In this video, we’re going to look at how to apply your knowledge of the volume and surface area of cylinders to some more complex problems. First of all, a quick reminder of the formulae that we’re going to need. So we have here a diagram of a cylinder and we have its two key dimensions marked on it. So we have the height of the cylinder represented by ℎ and then the radius of the base of the cylinder represented by 𝑟.
So the volume formula first of all, the formula for calculating the volume is this: 𝜋𝑟 squared multiplied by ℎ. 𝜋𝑟 squared remember gives the area of the base of this cylinder and then multiply it by ℎ, the height. Next the formula for the surface area of the cylinder, and there are two types of surface area that we need to consider.
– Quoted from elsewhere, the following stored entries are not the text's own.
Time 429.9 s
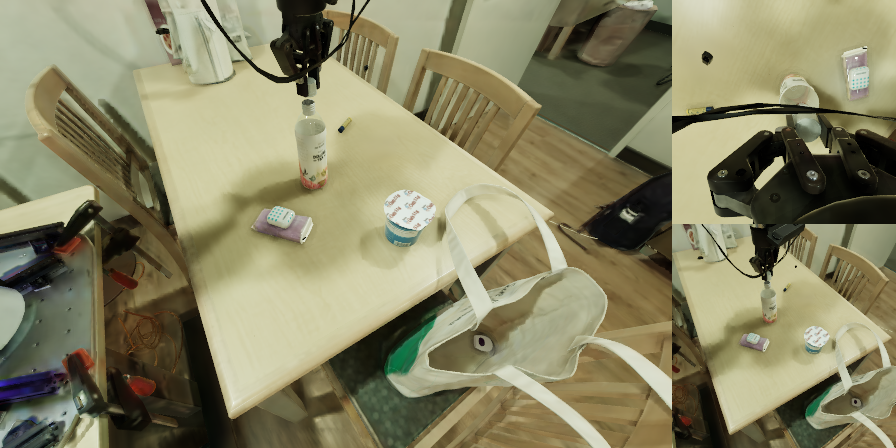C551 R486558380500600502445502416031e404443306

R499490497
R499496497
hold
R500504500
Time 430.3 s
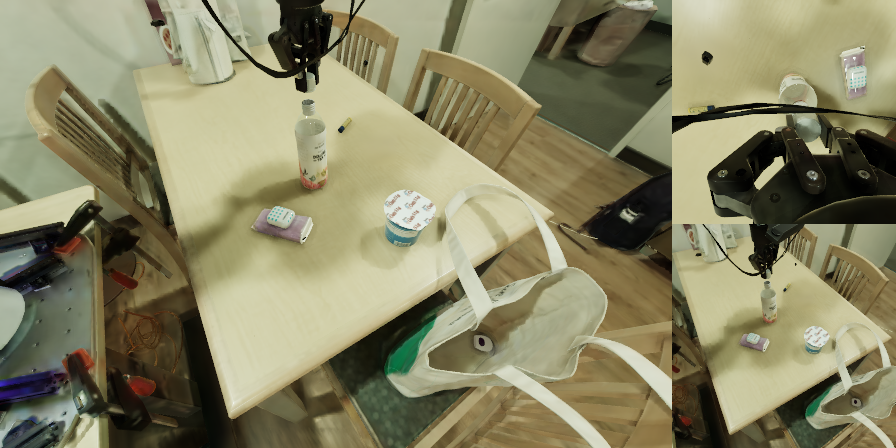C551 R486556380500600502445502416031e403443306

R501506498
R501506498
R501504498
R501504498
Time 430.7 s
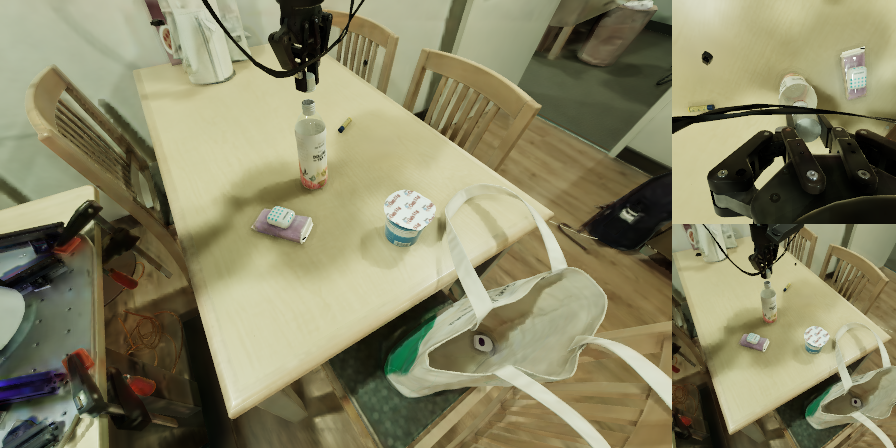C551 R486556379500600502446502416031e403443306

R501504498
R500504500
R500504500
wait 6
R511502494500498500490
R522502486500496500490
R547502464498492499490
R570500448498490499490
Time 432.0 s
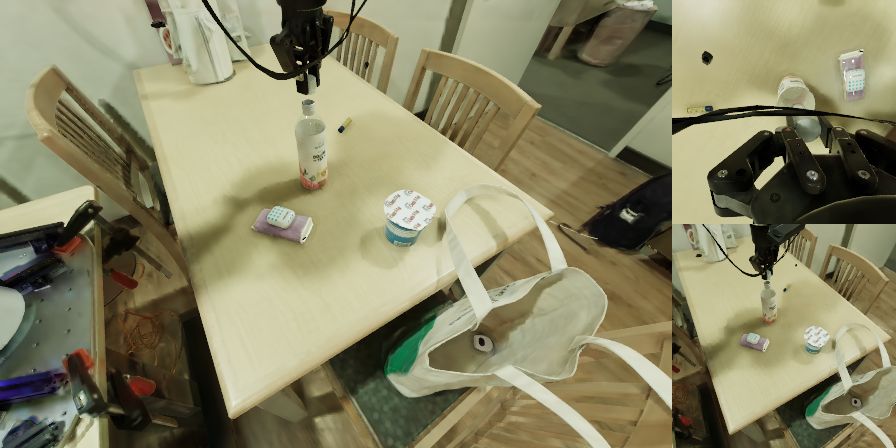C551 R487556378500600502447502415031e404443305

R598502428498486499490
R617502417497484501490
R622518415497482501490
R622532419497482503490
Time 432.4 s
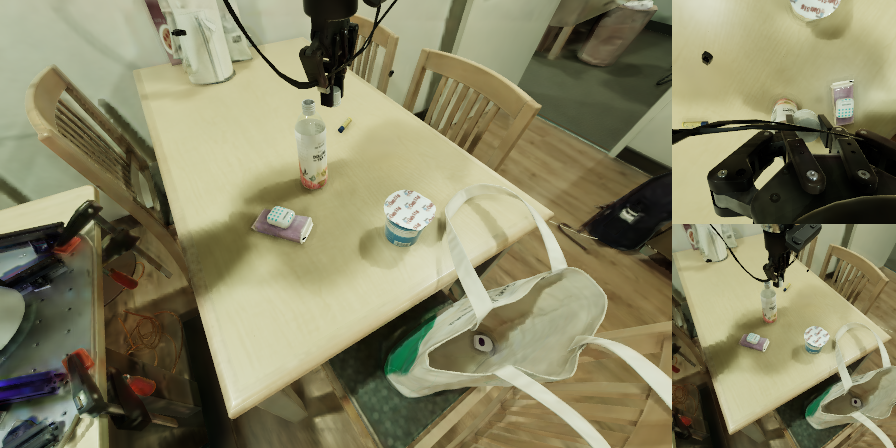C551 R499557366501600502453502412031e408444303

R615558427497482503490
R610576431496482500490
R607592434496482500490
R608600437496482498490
The first is the lateral surface area, which is just the curved surface, and this is given by two 𝜋𝑟ℎ. Remember that came about because the curved surface if you were to flatten it out is actually a rectangle with one dimension equal to ℎ and the other dimension two 𝜋𝑟, which is the circumference of the circular base. The other formula we need is for the total surface area of the cylinder, so the curved part and the top and the base. And so this formula has a two 𝜋𝑟ℎ as before, but it also has a contribution of two 𝜋𝑟 squared as I mentioned for the circle on the top and the circle on the base of the cylinder. So those the formulae that we’re going to need and now we will see how to apply them to a couple of different questions.
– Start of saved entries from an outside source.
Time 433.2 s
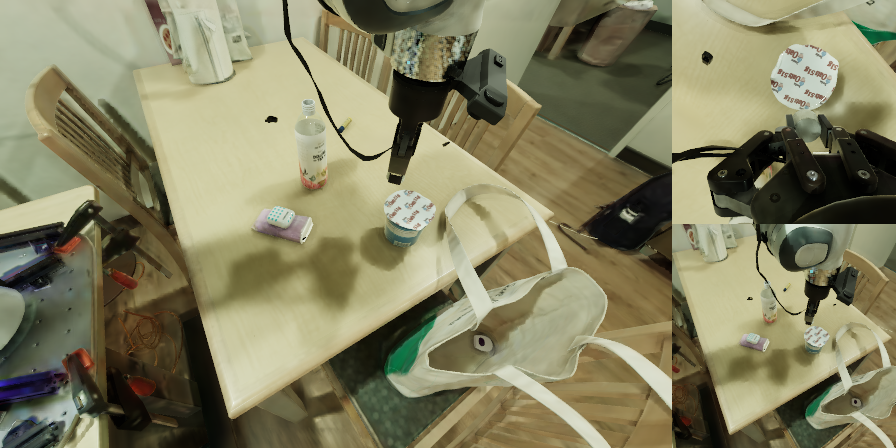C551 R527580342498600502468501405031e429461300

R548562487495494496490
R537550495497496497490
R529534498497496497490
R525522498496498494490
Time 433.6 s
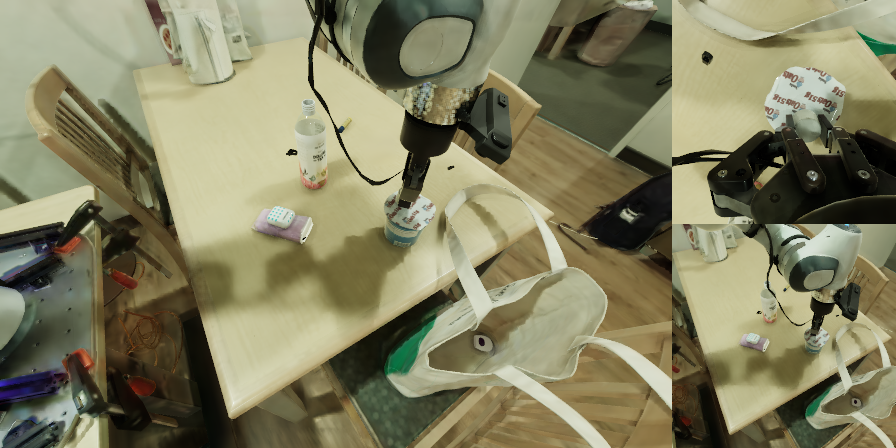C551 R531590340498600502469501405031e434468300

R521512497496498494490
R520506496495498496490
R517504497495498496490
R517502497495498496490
So here is our first question. It says a cylinder has a height of five centimetres and its lateral surface area is thirty-two 𝜋 centimetre squared. We are asked to calculate the volume of this cylinder. So in order to calculate the volume, we’re going to need that volume formula, which is that the volume is equal to 𝜋𝑟 squared ℎ. But we haven’t actually been given the radius in the information in the question. We’ve been given something else instead; we’ve been given the lateral surface area. So this question is going to involve using that known surface area to calculate the radius so that we can then use that in our calculation of the volume. So let’s recall what the formula for the lateral surface area was, and it was this that is equal to two 𝜋𝑟ℎ.
So what we can do is use the information that we know to form an equation. So two 𝜋𝑟ℎ, that is two multiplied by 𝜋 multiplied by 𝑟, which we don’t know, multiplied by ℎ, which from the information given in the question is five centimetres. And we’re also told in the question that this is equal to a lateral surface area of thirty-two 𝜋. So I’ve used the information in the question to set up this equation here. Now I can simplify this equation slightly. So on the left-hand side, I have two times five, which is ten. So I’ve got ten 𝜋𝑟. So I can write it out without those multiplication signs. So I want to go ahead and solve this equation to work out the value of 𝑟. So I have a factor of 𝜋 on both sides of the equation; I can divide three by 𝜋, which will cancel those out. And so now what I have is ten 𝑟 is equal to thirty-two. Well in order to work out the radius, I need to divide by ten. And so this gives me the 𝑟 is equal to three point two, and of course it’s three point two centimetres because those are the units in the question.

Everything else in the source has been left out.